The "'71" project began when Glasgow-based producer Angus Lamont took an idea for a chase film to Burke, best known for his play "Black Watch," about British soldiers in the Iraq war. The pair fashioned something they saw as a parallel to Mel Gibson's "Apocalypto," in its lean, elemental storytelling. The project eventually landed with Demange, who then worked on further developing the script.

Even while telling the story from Hook's point-of-view, the film manages to capture the complicated political situation of the Troubles without favoring one side over the other. Thrown into something he can't immediately comprehend, Hook is lost in more ways than one, such as in a startling sequence in which he is led to safety by a young boy.

"It had to remain balanced. It couldn't take sides," said Demange. "Who am I to take sides, for a start? I wouldn't have felt comfortable with it."

"The whole point was, and Yann would bang on about this, we just had to keep everybody human," said Burke. "We can't ever feel we're in the trap of making anybody the bad guy. Life is complex and full of gray areas. Everybody, in any situation, thinks they are doing the right thing."

As the project moved toward production, there was a realization that the necessary locations in Belfast were in scarce supply, as the revitalized city no longer had the inventory of period-appropriate buildings and spaces needed.


"If you want to be authentic to the look of Belfast in 1971, you couldn't do it in Belfast," said Lamont. "You had to find it somewhere else."

That meant the production actually shot in four cities in England — Liverpool, Blackburn, Sheffield and Leeds — with at least one chase scene in the film featuring shots from multiple cities. The apartment complex where the movie's finale takes place is meant to stand in for Belfast's notorious Divis Flats, contested ground during the Troubles that was knocked down in the 1980s. A similar-looking complex, now unoccupied, was found in Sheffield.

"Belfast in those days resembled a northern English mill town," said Burke. "We thought it would be a neat trick where you have a physical environment that has a familiarity to this young guy and yet the people are completely alien to him. They don't talk like him, they all look the same, they seem the same, but they're also completely different."

Though the mix of politics and action, emotional insight and adrenaline-rush excitement in "'71" seems cohesive in hindsight, it was at the start a risky proposition.

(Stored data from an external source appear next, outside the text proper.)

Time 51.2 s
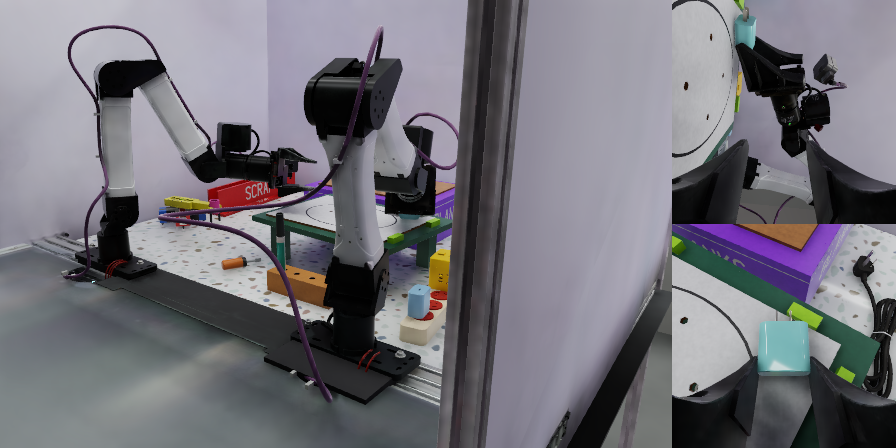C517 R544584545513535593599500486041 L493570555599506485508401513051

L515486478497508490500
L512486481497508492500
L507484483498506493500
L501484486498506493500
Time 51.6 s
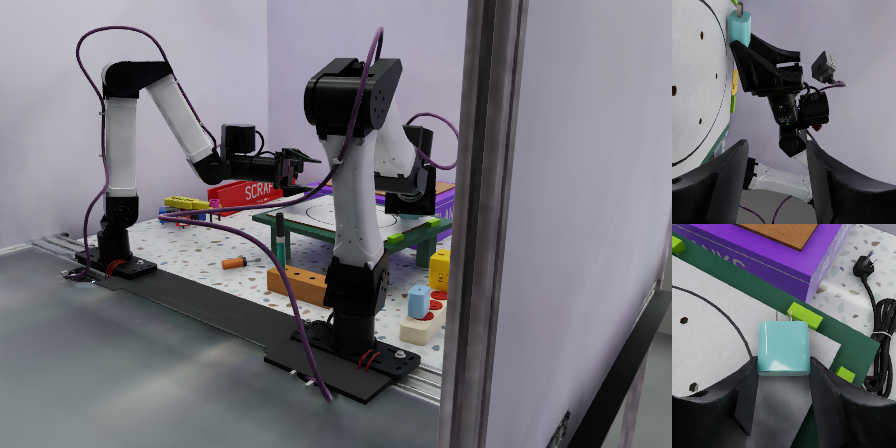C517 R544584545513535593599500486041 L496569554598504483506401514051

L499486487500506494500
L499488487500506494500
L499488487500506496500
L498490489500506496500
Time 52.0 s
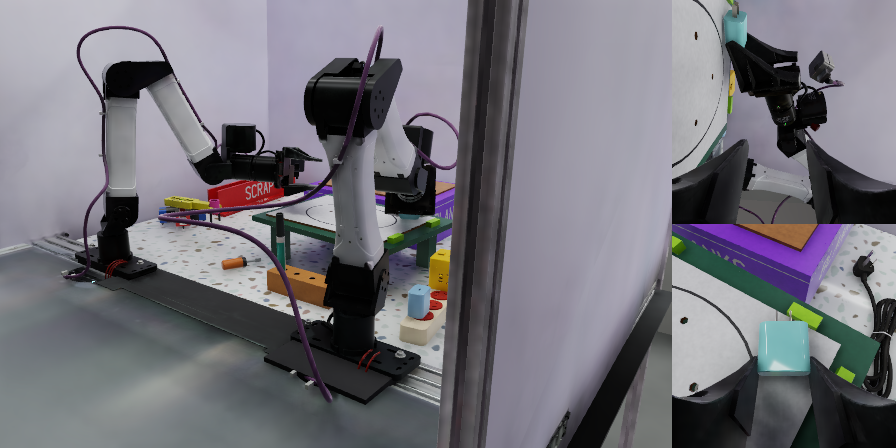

"It sounds incredibly naïve now to say it, but I never thought I was making an action film," said Demange. "I thought it was about kids growing up in conflict, I thought it was a chase film, many different things. It's not really an out-and-out art-house film, and it's not really an out-and-out multiplex film. If you had told me I was making an out-and-out action film, I'd have said of course not."